3D, 4D and more dimensional RTREE indexes work in the same way as 2D except that user must specify more coordinates in requests. Here’s short example of using 4D tree:

tarantool> my_space = box.schema.create_space("tester")
tarantool> my_space:format{ { type = 'number', name = 'id' }, { type = 'array', name = 'content' } }
tarantool> primary_index = my_space:create_index('primary', { type = 'TREE', parts = {'id'} })
tarantool> rtree_index = my_space:create_index('spatial', { type = 'RTREE', unique = false, dimension = 4, parts = {'content'} })
tarantool> my_space:insert{1, {1, 2, 3, 4}} -- insert 4D point
tarantool> my_space:insert{2, {1, 1, 1, 1, 2, 2, 2, 2}} -- insert 4D box

tarantool> rtree_index:select{1, 2, 3, 4} -- find exact point
---
- - [1, [1, 2, 3, 4]]
...

tarantool> rtree_index:select({0, 0, 0, 0, 3, 3, 3, 3}, {iterator = 'LE'}) -- select from 4D box
---
- - [2, [1, 1, 1, 1, 2, 2, 2, 2]]
...

tarantool> rtree_index:select({0, 0, 0, 0}, {iterator = 'neighbor'}) -- select neighbours
---
- - [2, [1, 1, 1, 1, 2, 2, 2, 2]]
  - [1, [1, 2, 3, 4]]
...

Note

Keep in mind that select NEIGHBOR iterator with unset limits extracts the entire space in order of increasing distance. And there can be tons of data, and this can affect the performance.

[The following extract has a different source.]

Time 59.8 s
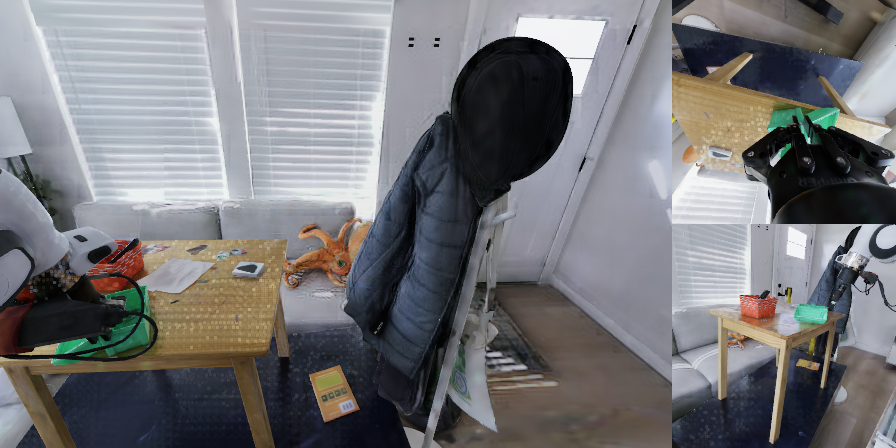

And another frequent mistake is to specify iterator type without quotes, in such way: rtree_index:select(rect, {iterator = 'LE'}). This leads to silent EQ select, because LE is undefined variable and treated as nil, so iterator is unset and default used.

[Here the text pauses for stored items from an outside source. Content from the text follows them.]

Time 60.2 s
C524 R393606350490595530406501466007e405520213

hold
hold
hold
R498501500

Bitset is a bit mask. You should use it when you need to search by bit masks. This can be, for example, storing a vector of attributes and searching by these attributes.

Example 1:

The following script shows creating and searching with a BITSET index. Notice that BITSET cannot be unique, so first a primary-key index is created, and bit values are entered as hexadecimal literals for easier reading.

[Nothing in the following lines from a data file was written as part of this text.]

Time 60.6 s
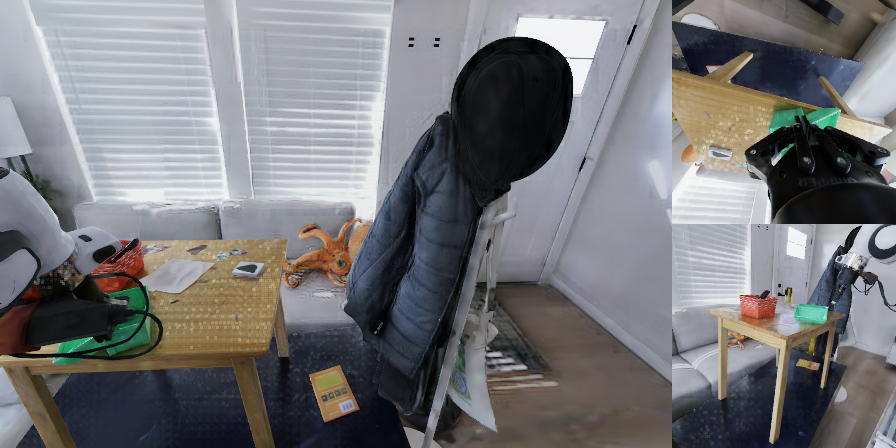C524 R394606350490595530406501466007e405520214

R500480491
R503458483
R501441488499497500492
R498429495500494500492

tarantool> my_space = box.schema.space.create('space_with_bitset')
tarantool> my_space:create_index('primary_index', {
         >   parts = {1, 'string'},
         >   unique = true,
         >   type = 'TREE'
         > })
tarantool> my_space:create_index('bitset_index', {
         >   parts = {2, 'unsigned'},
         >   unique = false,
         >   type = 'BITSET'
         > })
tarantool> my_space:insert{'Tuple with bit value = 01', 0x01}
tarantool> my_space:insert{'Tuple with bit value = 10', 0x02}
tarantool> my_space:insert{'Tuple with bit value = 11', 0x03}
tarantool> my_space.index.bitset_index:select(0x02, {
         >   iterator = box.index.EQ
         > })
---
- - ['Tuple with bit value = 10', 2]
...
tarantool> my_space.index.bitset_index:select(0x02, {
         >   iterator = box.index.BITS_ANY_SET
         > })
---
- - ['Tuple with bit value = 10', 2]
  - ['Tuple with bit value = 11', 3]
...
tarantool> my_space.index.bitset_index:select(0x02, {
         >   iterator = box.index.BITS_ALL_SET
         > })
---
- - ['Tuple with bit value = 10', 2]
  - ['Tuple with bit value = 11', 3]
...
tarantool> my_space.index.bitset_index:select(0x02, {
         >   iterator = box.index.BITS_ALL_NOT_SET
         > })
---
- - ['Tuple with bit value = 01', 1]
...

Example 2:

tarantool> box.schema.space.create('bitset_example')
tarantool> box.space.bitset_example:create_index('primary')
tarantool> box.space.bitset_example:create_index('bitset',{unique = false, type = 'BITSET', parts = {2,'unsigned'}})
tarantool> box.space.bitset_example:insert{1,1}
tarantool> box.space.bitset_example:insert{2,4}
tarantool> box.space.bitset_example:insert{3,7}
tarantool> box.space.bitset_example:insert{4,3}
tarantool> box.space.bitset_example.index.bitset:select(2, {iterator = 'BITS_ANY_SET'})

The result will be:

---
- - [3, 7]
  - [4, 3]
...

because (7 AND 2) is not equal to 0, and (3 AND 2) is not equal to 0.

Additionally, there exist index iterator operations. They can only be used with code in Lua and C/C++. Index iterators are for traversing indexes one key at a time, taking advantage of features that are specific to an index type. For example, they can be used for evaluating Boolean expressions when traversing BITSET indexes, or for going in descending order when traversing TREE indexes.